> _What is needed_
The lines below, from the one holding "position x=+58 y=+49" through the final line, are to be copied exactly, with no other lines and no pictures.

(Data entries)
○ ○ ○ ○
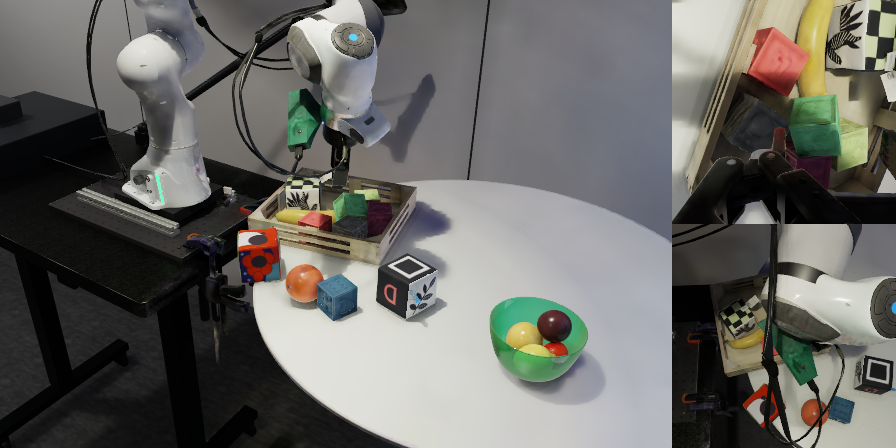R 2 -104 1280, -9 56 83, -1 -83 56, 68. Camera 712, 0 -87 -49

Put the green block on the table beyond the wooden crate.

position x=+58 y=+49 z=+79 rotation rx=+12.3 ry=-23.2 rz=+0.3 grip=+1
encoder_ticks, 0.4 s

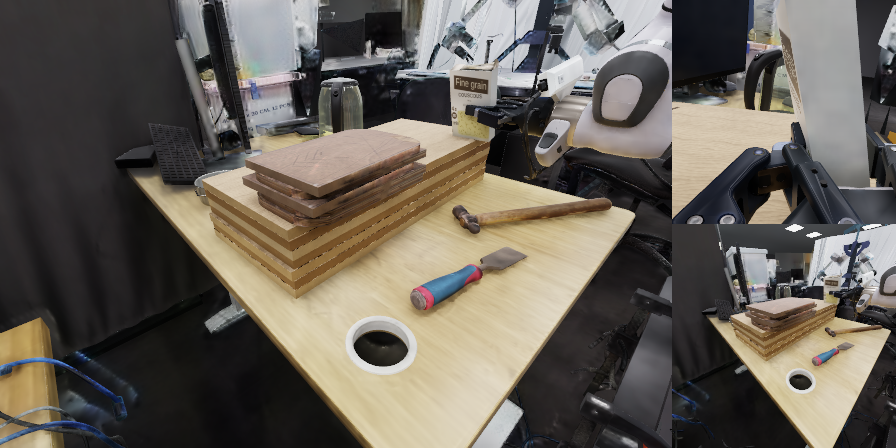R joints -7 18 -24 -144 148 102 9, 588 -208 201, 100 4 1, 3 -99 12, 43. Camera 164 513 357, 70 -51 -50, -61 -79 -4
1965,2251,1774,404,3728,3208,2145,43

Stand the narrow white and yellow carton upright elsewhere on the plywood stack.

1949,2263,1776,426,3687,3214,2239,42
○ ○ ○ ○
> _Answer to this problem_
position x=+58 y=+49 z=+79 rotation rx=+12.3 ry=-23.2 rz=+0.3 grip=+1
encoder_ticks, 0.4 s

R joints -7 18 -24 -144 148 102 9, 588 -208 201, 100 4 1, 3 -99 12, 43. Camera 164 513 357, 70 -51 -50, -61 -79 -4
1965,2251,1774,404,3728,3208,2145,43

Stand the narrow white and yellow carton upright elsewhere on the plywood stack.

1949,2263,1776,426,3687,3214,2239,42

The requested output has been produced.